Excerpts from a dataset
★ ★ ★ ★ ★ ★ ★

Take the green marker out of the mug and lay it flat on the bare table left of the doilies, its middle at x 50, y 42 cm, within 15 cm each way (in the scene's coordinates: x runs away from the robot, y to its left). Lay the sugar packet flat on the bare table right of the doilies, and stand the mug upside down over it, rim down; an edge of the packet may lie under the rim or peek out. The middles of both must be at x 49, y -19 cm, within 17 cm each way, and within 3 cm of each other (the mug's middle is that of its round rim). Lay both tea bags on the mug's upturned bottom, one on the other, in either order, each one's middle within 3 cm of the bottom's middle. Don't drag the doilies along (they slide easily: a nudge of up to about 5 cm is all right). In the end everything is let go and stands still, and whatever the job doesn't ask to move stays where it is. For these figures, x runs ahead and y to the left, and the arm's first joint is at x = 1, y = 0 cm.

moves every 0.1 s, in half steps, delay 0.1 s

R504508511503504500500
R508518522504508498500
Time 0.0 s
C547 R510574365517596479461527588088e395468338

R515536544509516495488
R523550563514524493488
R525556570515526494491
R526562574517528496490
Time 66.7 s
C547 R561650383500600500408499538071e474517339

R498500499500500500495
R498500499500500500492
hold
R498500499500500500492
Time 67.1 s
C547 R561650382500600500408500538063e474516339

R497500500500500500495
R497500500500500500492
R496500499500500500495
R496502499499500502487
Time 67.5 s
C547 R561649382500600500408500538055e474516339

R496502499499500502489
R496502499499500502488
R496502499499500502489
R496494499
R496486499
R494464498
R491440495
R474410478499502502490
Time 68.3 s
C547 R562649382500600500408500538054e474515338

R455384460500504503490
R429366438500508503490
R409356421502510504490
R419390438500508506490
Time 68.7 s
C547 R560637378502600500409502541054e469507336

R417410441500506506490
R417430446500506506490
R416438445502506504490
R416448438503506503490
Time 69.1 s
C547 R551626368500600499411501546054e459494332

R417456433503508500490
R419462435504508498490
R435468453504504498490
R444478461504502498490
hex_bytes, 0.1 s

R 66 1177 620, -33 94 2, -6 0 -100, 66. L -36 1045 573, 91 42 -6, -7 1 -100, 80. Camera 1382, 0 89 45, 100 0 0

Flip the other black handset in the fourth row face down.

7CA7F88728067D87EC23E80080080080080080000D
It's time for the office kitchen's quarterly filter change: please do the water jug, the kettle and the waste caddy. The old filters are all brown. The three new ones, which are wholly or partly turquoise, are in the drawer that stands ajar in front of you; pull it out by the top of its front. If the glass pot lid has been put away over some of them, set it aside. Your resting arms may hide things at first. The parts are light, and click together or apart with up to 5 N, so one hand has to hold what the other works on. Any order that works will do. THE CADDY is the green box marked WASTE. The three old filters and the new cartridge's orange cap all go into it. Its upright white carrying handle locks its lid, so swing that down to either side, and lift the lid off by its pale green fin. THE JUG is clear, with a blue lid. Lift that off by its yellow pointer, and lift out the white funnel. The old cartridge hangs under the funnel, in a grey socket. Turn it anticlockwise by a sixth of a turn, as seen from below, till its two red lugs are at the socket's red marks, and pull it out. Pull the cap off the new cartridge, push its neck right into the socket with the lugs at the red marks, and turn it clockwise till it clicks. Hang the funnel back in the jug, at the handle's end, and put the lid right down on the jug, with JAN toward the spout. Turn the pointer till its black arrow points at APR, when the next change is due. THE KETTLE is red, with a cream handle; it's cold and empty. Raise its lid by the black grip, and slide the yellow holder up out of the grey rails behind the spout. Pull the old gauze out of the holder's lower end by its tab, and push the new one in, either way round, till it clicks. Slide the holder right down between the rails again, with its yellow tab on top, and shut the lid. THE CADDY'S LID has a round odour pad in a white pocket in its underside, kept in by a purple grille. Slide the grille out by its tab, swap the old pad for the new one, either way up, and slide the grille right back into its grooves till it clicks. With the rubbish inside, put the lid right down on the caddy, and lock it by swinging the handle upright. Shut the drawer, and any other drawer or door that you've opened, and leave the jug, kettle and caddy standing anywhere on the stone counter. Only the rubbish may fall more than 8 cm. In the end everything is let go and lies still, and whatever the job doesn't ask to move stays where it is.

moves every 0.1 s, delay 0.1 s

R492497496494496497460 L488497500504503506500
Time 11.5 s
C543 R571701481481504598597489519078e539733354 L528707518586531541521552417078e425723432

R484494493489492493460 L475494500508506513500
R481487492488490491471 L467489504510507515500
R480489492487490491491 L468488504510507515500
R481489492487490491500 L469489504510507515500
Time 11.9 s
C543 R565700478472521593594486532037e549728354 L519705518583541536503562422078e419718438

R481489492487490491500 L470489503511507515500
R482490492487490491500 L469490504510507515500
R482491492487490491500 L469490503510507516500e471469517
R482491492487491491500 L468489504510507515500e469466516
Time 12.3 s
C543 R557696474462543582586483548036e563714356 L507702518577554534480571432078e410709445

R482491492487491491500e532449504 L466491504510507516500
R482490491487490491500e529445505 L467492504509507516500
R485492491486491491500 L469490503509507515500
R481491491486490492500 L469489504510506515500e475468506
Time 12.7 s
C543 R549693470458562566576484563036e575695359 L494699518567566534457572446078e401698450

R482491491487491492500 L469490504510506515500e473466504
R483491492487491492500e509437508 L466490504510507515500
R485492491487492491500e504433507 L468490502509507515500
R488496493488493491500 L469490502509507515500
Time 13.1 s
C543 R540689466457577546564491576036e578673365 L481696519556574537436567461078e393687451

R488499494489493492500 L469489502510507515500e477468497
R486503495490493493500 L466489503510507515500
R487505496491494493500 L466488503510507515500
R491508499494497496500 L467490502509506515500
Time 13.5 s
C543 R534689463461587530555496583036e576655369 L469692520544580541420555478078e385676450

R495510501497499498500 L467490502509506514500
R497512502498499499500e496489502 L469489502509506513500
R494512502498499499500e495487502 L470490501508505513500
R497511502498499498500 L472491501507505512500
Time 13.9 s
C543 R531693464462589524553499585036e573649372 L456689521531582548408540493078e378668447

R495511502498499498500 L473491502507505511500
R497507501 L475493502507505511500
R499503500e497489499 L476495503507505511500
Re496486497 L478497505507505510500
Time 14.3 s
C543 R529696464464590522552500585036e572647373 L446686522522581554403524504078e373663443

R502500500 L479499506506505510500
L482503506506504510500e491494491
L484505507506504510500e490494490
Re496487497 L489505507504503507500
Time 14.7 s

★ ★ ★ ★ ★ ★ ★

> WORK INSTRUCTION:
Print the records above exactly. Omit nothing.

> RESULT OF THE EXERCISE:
Take the green marker out of the mug and lay it flat on the bare table left of the doilies, its middle at x 50, y 42 cm, within 15 cm each way (in the scene's coordinates: x runs away from the robot, y to its left). Lay the sugar packet flat on the bare table right of the doilies, and stand the mug upside down over it, rim down; an edge of the packet may lie under the rim or peek out. The middles of both must be at x 49, y -19 cm, within 17 cm each way, and within 3 cm of each other (the mug's middle is that of its round rim). Lay both tea bags on the mug's upturned bottom, one on the other, in either order, each one's middle within 3 cm of the bottom's middle. Don't drag the doilies along (they slide easily: a nudge of up to about 5 cm is all right). In the end everything is let go and stands still, and whatever the job doesn't ask to move stays where it is. For these figures, x runs ahead and y to the left, and the arm's first joint is at x = 1, y = 0 cm.

moves every 0.1 s, in half steps, delay 0.1 s

R504508511503504500500
R508518522504508498500
Time 0.0 s
C547 R510574365517596479461527588088e395468338

R515536544509516495488
R523550563514524493488
R525556570515526494491
R526562574517528496490
Time 66.7 s
C547 R561650383500600500408499538071e474517339

R498500499500500500495
R498500499500500500492
hold
R498500499500500500492
Time 67.1 s
C547 R561650382500600500408500538063e474516339

R497500500500500500495
R497500500500500500492
R496500499500500500495
R496502499499500502487
Time 67.5 s
C547 R561649382500600500408500538055e474516339

R496502499499500502489
R496502499499500502488
R496502499499500502489
R496494499
R496486499
R494464498
R491440495
R474410478499502502490
Time 68.3 s
C547 R562649382500600500408500538054e474515338

R455384460500504503490
R429366438500508503490
R409356421502510504490
R419390438500508506490
Time 68.7 s
C547 R560637378502600500409502541054e469507336

R417410441500506506490
R417430446500506506490
R416438445502506504490
R416448438503506503490
Time 69.1 s
C547 R551626368500600499411501546054e459494332

R417456433503508500490
R419462435504508498490
R435468453504504498490
R444478461504502498490
hex_bytes, 0.1 s

R 66 1177 620, -33 94 2, -6 0 -100, 66. L -36 1045 573, 91 42 -6, -7 1 -100, 80. Camera 1382, 0 89 45, 100 0 0

Flip the other black handset in the fourth row face down.

7CA7F88728067D87EC23E80080080080080080000D
It's time for the office kitchen's quarterly filter change: please do the water jug, the kettle and the waste caddy. The old filters are all brown. The three new ones, which are wholly or partly turquoise, are in the drawer that stands ajar in front of you; pull it out by the top of its front. If the glass pot lid has been put away over some of them, set it aside. Your resting arms may hide things at first. The parts are light, and click together or apart with up to 5 N, so one hand has to hold what the other works on. Any order that works will do. THE CADDY is the green box marked WASTE. The three old filters and the new cartridge's orange cap all go into it. Its upright white carrying handle locks its lid, so swing that down to either side, and lift the lid off by its pale green fin. THE JUG is clear, with a blue lid. Lift that off by its yellow pointer, and lift out the white funnel. The old cartridge hangs under the funnel, in a grey socket. Turn it anticlockwise by a sixth of a turn, as seen from below, till its two red lugs are at the socket's red marks, and pull it out. Pull the cap off the new cartridge, push its neck right into the socket with the lugs at the red marks, and turn it clockwise till it clicks. Hang the funnel back in the jug, at the handle's end, and put the lid right down on the jug, with JAN toward the spout. Turn the pointer till its black arrow points at APR, when the next change is due. THE KETTLE is red, with a cream handle; it's cold and empty. Raise its lid by the black grip, and slide the yellow holder up out of the grey rails behind the spout. Pull the old gauze out of the holder's lower end by its tab, and push the new one in, either way round, till it clicks. Slide the holder right down between the rails again, with its yellow tab on top, and shut the lid. THE CADDY'S LID has a round odour pad in a white pocket in its underside, kept in by a purple grille. Slide the grille out by its tab, swap the old pad for the new one, either way up, and slide the grille right back into its grooves till it clicks. With the rubbish inside, put the lid right down on the caddy, and lock it by swinging the handle upright. Shut the drawer, and any other drawer or door that you've opened, and leave the jug, kettle and caddy standing anywhere on the stone counter. Only the rubbish may fall more than 8 cm. In the end everything is let go and lies still, and whatever the job doesn't ask to move stays where it is.

moves every 0.1 s, delay 0.1 s

R492497496494496497460 L488497500504503506500
Time 11.5 s
C543 R571701481481504598597489519078e539733354 L528707518586531541521552417078e425723432

R484494493489492493460 L475494500508506513500
R481487492488490491471 L467489504510507515500
R480489492487490491491 L468488504510507515500
R481489492487490491500 L469489504510507515500
Time 11.9 s
C543 R565700478472521593594486532037e549728354 L519705518583541536503562422078e419718438

R481489492487490491500 L470489503511507515500
R482490492487490491500 L469490504510507515500
R482491492487490491500 L469490503510507516500e471469517
R482491492487491491500 L468489504510507515500e469466516
Time 12.3 s
C543 R557696474462543582586483548036e563714356 L507702518577554534480571432078e410709445

R482491492487491491500e532449504 L466491504510507516500
R482490491487490491500e529445505 L467492504509507516500
R485492491486491491500 L469490503509507515500
R481491491486490492500 L469489504510506515500e475468506
Time 12.7 s
C543 R549693470458562566576484563036e575695359 L494699518567566534457572446078e401698450

R482491491487491492500 L469490504510506515500e473466504
R483491492487491492500e509437508 L466490504510507515500
R485492491487492491500e504433507 L468490502509507515500
R488496493488493491500 L469490502509507515500
Time 13.1 s
C543 R540689466457577546564491576036e578673365 L481696519556574537436567461078e393687451

R488499494489493492500 L469489502510507515500e477468497
R486503495490493493500 L466489503510507515500
R487505496491494493500 L466488503510507515500
R491508499494497496500 L467490502509506515500
Time 13.5 s
C543 R534689463461587530555496583036e576655369 L469692520544580541420555478078e385676450

R495510501497499498500 L467490502509506514500
R497512502498499499500e496489502 L469489502509506513500
R494512502498499499500e495487502 L470490501508505513500
R497511502498499498500 L472491501507505512500
Time 13.9 s
C543 R531693464462589524553499585036e573649372 L456689521531582548408540493078e378668447

R495511502498499498500 L473491502507505511500
R497507501 L475493502507505511500
R499503500e497489499 L476495503507505511500
Re496486497 L478497505507505510500
Time 14.3 s
C543 R529696464464590522552500585036e572647373 L446686522522581554403524504078e373663443

R502500500 L479499506506505510500
L482503506506504510500e491494491
L484505507506504510500e490494490
Re496487497 L489505507504503507500
Time 14.7 s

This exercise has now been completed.